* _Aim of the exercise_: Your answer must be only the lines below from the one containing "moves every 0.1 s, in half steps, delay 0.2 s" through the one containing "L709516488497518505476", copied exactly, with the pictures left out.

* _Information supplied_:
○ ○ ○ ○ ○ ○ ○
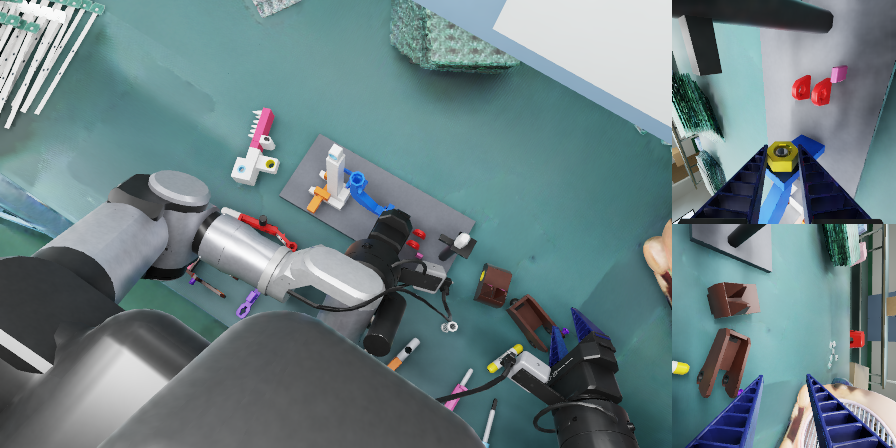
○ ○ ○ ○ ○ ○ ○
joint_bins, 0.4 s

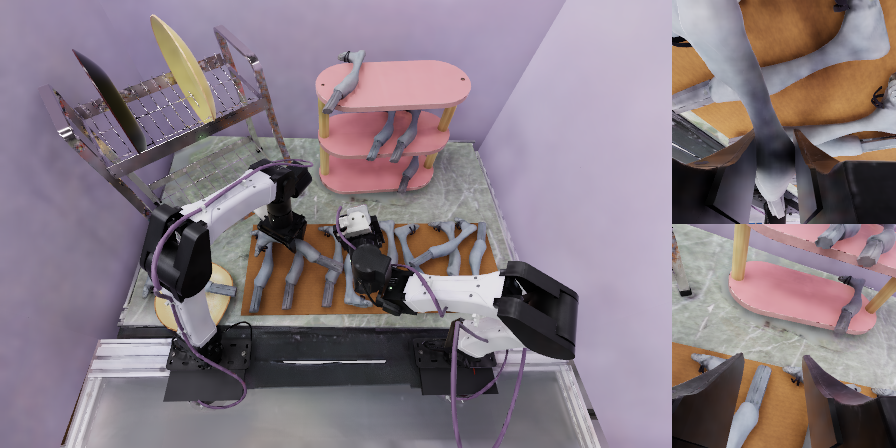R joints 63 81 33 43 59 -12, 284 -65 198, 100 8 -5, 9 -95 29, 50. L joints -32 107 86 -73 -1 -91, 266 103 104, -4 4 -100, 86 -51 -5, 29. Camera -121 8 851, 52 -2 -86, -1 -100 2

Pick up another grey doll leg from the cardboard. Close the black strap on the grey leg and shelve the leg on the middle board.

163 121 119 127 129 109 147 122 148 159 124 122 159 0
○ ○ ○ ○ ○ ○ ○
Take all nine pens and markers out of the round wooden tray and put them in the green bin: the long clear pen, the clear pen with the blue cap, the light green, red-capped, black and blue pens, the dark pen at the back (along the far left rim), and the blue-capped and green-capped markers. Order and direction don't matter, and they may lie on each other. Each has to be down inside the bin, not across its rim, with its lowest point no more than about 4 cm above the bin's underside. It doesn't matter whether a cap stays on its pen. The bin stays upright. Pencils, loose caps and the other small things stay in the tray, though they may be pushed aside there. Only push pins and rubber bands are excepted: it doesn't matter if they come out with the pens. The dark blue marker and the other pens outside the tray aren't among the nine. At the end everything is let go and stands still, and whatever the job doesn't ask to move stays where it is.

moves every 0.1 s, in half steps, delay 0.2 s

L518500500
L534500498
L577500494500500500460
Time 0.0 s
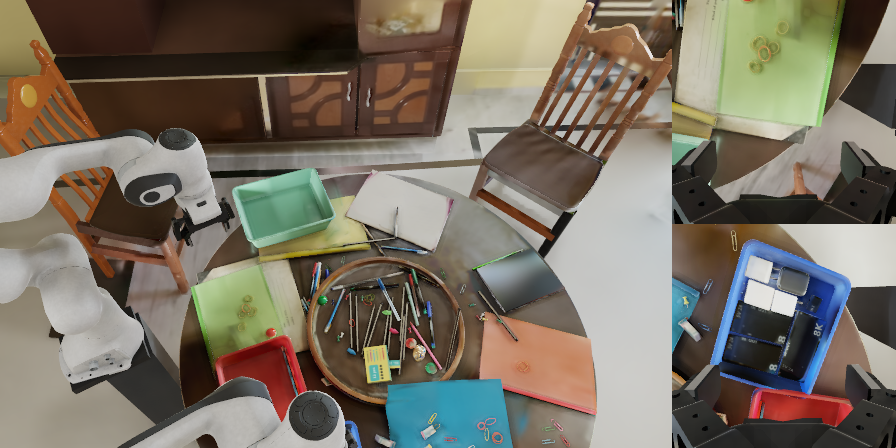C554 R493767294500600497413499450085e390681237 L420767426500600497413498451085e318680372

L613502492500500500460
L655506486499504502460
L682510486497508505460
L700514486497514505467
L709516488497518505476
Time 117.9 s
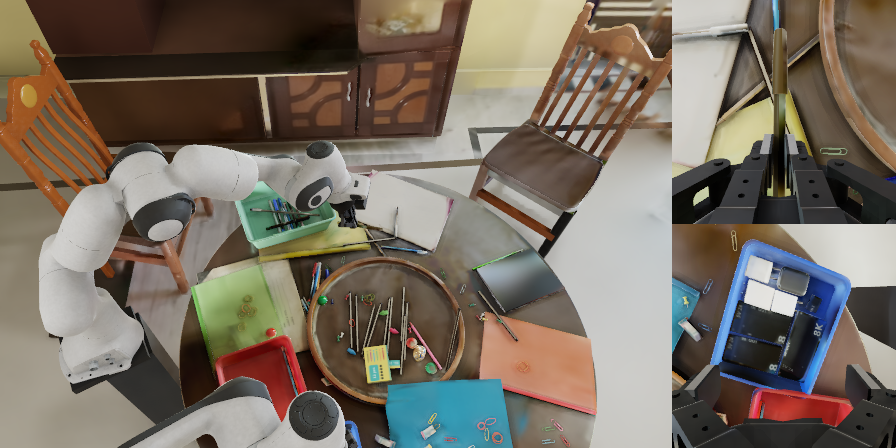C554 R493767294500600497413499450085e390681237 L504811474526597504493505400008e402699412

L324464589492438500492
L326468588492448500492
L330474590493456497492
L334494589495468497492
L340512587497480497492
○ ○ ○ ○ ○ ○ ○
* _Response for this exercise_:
moves every 0.1 s, in half steps, delay 0.2 s

L518500500
L534500498
L577500494500500500460
Time 0.0 s
C554 R493767294500600497413499450085e390681237 L420767426500600497413498451085e318680372

L613502492500500500460
L655506486499504502460
L682510486497508505460
L700514486497514505467
L709516488497518505476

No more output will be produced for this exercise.